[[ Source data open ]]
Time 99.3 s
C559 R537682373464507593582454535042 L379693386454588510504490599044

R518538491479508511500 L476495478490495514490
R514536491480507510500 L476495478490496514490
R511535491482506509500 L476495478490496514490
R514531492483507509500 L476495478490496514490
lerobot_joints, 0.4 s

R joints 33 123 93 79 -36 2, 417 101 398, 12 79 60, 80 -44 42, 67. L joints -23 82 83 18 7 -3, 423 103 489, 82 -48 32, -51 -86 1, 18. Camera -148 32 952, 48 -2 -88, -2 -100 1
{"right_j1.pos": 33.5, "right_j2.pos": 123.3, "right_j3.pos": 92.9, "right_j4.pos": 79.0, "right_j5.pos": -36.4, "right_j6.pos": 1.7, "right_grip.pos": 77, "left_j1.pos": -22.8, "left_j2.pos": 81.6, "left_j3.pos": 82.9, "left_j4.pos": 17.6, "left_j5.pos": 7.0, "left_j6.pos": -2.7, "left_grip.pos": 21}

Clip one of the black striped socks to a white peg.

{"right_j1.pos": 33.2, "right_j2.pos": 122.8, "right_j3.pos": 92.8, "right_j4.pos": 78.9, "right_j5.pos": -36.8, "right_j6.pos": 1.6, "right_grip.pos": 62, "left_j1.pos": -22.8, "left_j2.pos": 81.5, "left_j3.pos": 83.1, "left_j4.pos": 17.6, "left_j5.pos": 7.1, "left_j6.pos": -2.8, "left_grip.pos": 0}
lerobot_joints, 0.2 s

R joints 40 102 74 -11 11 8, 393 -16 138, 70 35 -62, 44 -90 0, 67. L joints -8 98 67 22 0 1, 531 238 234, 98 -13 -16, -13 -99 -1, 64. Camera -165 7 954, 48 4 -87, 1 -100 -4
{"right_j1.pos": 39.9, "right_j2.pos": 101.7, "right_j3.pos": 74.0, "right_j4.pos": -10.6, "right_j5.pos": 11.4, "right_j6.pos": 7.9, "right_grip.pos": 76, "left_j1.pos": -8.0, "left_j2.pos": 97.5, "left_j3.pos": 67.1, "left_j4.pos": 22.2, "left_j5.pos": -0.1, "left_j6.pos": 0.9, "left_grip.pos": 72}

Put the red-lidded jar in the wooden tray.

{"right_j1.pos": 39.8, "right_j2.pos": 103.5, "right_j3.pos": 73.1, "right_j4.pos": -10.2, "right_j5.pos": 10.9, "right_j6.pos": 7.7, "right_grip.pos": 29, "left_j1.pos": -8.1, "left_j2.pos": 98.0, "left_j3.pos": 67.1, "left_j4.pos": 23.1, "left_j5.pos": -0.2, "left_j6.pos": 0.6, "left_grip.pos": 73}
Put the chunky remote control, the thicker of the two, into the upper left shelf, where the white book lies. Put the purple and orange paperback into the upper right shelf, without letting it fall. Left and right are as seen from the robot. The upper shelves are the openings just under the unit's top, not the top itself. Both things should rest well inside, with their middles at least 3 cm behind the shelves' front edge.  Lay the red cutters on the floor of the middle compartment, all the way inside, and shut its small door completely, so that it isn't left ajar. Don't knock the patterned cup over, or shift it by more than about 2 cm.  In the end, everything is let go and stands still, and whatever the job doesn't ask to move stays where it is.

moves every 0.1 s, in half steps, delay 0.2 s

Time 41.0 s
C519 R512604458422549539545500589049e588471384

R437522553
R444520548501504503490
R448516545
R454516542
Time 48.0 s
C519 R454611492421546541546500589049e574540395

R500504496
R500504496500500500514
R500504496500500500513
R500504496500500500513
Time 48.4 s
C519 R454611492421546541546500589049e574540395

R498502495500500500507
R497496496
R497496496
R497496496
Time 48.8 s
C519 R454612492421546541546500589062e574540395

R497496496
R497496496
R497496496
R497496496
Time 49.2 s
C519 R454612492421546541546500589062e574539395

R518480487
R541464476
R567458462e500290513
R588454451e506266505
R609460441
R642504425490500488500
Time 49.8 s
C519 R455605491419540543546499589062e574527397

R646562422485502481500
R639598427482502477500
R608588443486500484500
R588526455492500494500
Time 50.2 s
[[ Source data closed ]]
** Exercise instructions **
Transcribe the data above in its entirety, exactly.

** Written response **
Time 99.3 s
C559 R537682373464507593582454535042 L379693386454588510504490599044

R518538491479508511500 L476495478490495514490
R514536491480507510500 L476495478490496514490
R511535491482506509500 L476495478490496514490
R514531492483507509500 L476495478490496514490
lerobot_joints, 0.4 s

R joints 33 123 93 79 -36 2, 417 101 398, 12 79 60, 80 -44 42, 67. L joints -23 82 83 18 7 -3, 423 103 489, 82 -48 32, -51 -86 1, 18. Camera -148 32 952, 48 -2 -88, -2 -100 1
{"right_j1.pos": 33.5, "right_j2.pos": 123.3, "right_j3.pos": 92.9, "right_j4.pos": 79.0, "right_j5.pos": -36.4, "right_j6.pos": 1.7, "right_grip.pos": 77, "left_j1.pos": -22.8, "left_j2.pos": 81.6, "left_j3.pos": 82.9, "left_j4.pos": 17.6, "left_j5.pos": 7.0, "left_j6.pos": -2.7, "left_grip.pos": 21}

Clip one of the black striped socks to a white peg.

{"right_j1.pos": 33.2, "right_j2.pos": 122.8, "right_j3.pos": 92.8, "right_j4.pos": 78.9, "right_j5.pos": -36.8, "right_j6.pos": 1.6, "right_grip.pos": 62, "left_j1.pos": -22.8, "left_j2.pos": 81.5, "left_j3.pos": 83.1, "left_j4.pos": 17.6, "left_j5.pos": 7.1, "left_j6.pos": -2.8, "left_grip.pos": 0}
lerobot_joints, 0.2 s

R joints 40 102 74 -11 11 8, 393 -16 138, 70 35 -62, 44 -90 0, 67. L joints -8 98 67 22 0 1, 531 238 234, 98 -13 -16, -13 -99 -1, 64. Camera -165 7 954, 48 4 -87, 1 -100 -4
{"right_j1.pos": 39.9, "right_j2.pos": 101.7, "right_j3.pos": 74.0, "right_j4.pos": -10.6, "right_j5.pos": 11.4, "right_j6.pos": 7.9, "right_grip.pos": 76, "left_j1.pos": -8.0, "left_j2.pos": 97.5, "left_j3.pos": 67.1, "left_j4.pos": 22.2, "left_j5.pos": -0.1, "left_j6.pos": 0.9, "left_grip.pos": 72}

Put the red-lidded jar in the wooden tray.

{"right_j1.pos": 39.8, "right_j2.pos": 103.5, "right_j3.pos": 73.1, "right_j4.pos": -10.2, "right_j5.pos": 10.9, "right_j6.pos": 7.7, "right_grip.pos": 29, "left_j1.pos": -8.1, "left_j2.pos": 98.0, "left_j3.pos": 67.1, "left_j4.pos": 23.1, "left_j5.pos": -0.2, "left_j6.pos": 0.6, "left_grip.pos": 73}
Put the chunky remote control, the thicker of the two, into the upper left shelf, where the white book lies. Put the purple and orange paperback into the upper right shelf, without letting it fall. Left and right are as seen from the robot. The upper shelves are the openings just under the unit's top, not the top itself. Both things should rest well inside, with their middles at least 3 cm behind the shelves' front edge.  Lay the red cutters on the floor of the middle compartment, all the way inside, and shut its small door completely, so that it isn't left ajar. Don't knock the patterned cup over, or shift it by more than about 2 cm.  In the end, everything is let go and stands still, and whatever the job doesn't ask to move stays where it is.

moves every 0.1 s, in half steps, delay 0.2 s

Time 41.0 s
C519 R512604458422549539545500589049e588471384

R437522553
R444520548501504503490
R448516545
R454516542
Time 48.0 s
C519 R454611492421546541546500589049e574540395

R500504496
R500504496500500500514
R500504496500500500513
R500504496500500500513
Time 48.4 s
C519 R454611492421546541546500589049e574540395

R498502495500500500507
R497496496
R497496496
R497496496
Time 48.8 s
C519 R454612492421546541546500589062e574540395

R497496496
R497496496
R497496496
R497496496
Time 49.2 s
C519 R454612492421546541546500589062e574539395

R518480487
R541464476
R567458462e500290513
R588454451e506266505
R609460441
R642504425490500488500
Time 49.8 s
C519 R455605491419540543546499589062e574527397

R646562422485502481500
R639598427482502477500
R608588443486500484500
R588526455492500494500
Time 50.2 s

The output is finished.